4.1 Radix Sort

Prefix sum is a crucial foundation for numerous parallel algorithms. In this chapter, we explore its role in constructing another fundamental element: a sorting algorithm known as radix sort. This sorting technique will be instrumental in our next chapter, where we apply it to implement Gaussian splatting.

The goal of radix sort is to arrange key-value pairs based on their keys, where each key is an integer. This sorting process involves examining one digit of all keys at a time. For instance, if all keys are decimal numbers less than 100, each key has two digits. During sorting, we first consider the least significant digit and rearrange the entire list based on that digit alone. Next, we move on to the most significant digit and reorder the list again. It's important to note that each step of reordering must be a stable sort. This means that if two elements have the same key, the one that appeared earlier in the input will also appear earlier in the sorted output. By ensuring this stability, the order established during the first pass based on the least significant digit can be maintained while performing subsequent passes. Therefore, once we have sorted the list digit by digit, we can be confident that the final list will be ordered by the key.

Example of Radix Sort
Example of Radix Sort

How is radix sort related to prefix sum? Let's illustrate this relationship using an even simpler case: binary keys. When our keys are binary, with only two possible values (zero and one) for each digit, sorting by a single digit is akin to performing a prefix sum on the occurrences of zeros and ones. Once we have computed the prefix sum, we can predict the new position in the sorted list for each element. For instance, if an element is zero and we know the prefix sum k of all zero occurrences, the element's new location in the sorted list should be k+1. Similarly, if an element is one and we know the prefix sum w of all one occurrences, the element's new location should be w+1+z, where z is the count of all zeros.
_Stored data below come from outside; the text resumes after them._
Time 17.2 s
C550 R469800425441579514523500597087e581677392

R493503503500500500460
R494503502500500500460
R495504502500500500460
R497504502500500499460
This approach can be readily extended to digits of a different numeral system, such as decimal. However, there's a trade-off to consider when selecting the numeral system. Using a system with fewer possible values for a digit, like binary, results in keys with more digits. Consequently, more iterations are needed to complete the sorting process. Conversely, opting for a system with more values per digit shortens the key length but requires more prefix sums in each iteration and more storage to keep track of them. In our example, we will use the Quaternary numeral system.
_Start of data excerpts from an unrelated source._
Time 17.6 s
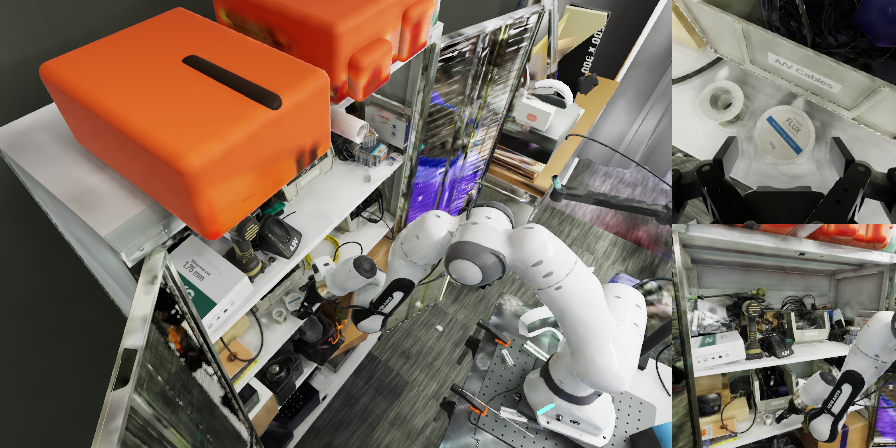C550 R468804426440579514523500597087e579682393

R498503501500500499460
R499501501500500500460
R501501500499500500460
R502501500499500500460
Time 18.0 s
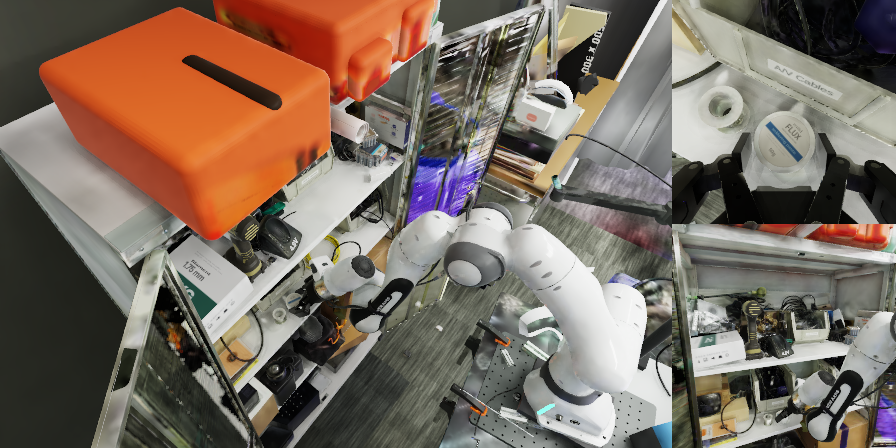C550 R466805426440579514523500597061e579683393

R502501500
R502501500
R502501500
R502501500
What has been described so far is the basic concept. In practice, however, there are additional considerations, primarily due to the 256-workgroup size limit, which means we can only work on arrays of up to size 512. For longer lists, we need to divide the list into multiple 512-sized chunks. To address this, we divide our sorting algorithm into three phases.

In the first phase, we compute prefix sums within each chunk and save the results, which we refer to as local prefix sums. Additionally, we write the total count of all possible digit values into a global list.

The second phase involves computing another set of prefix sums on this global list.

The final phase is the shuffling phase. Here, based on the local prefix sums and the global digit value count, we determine the sorted position of each element in the resulting array and write the value to that location.

To completely sort a list, we must repeat the three-phase process described above for the entire length of the key's digits.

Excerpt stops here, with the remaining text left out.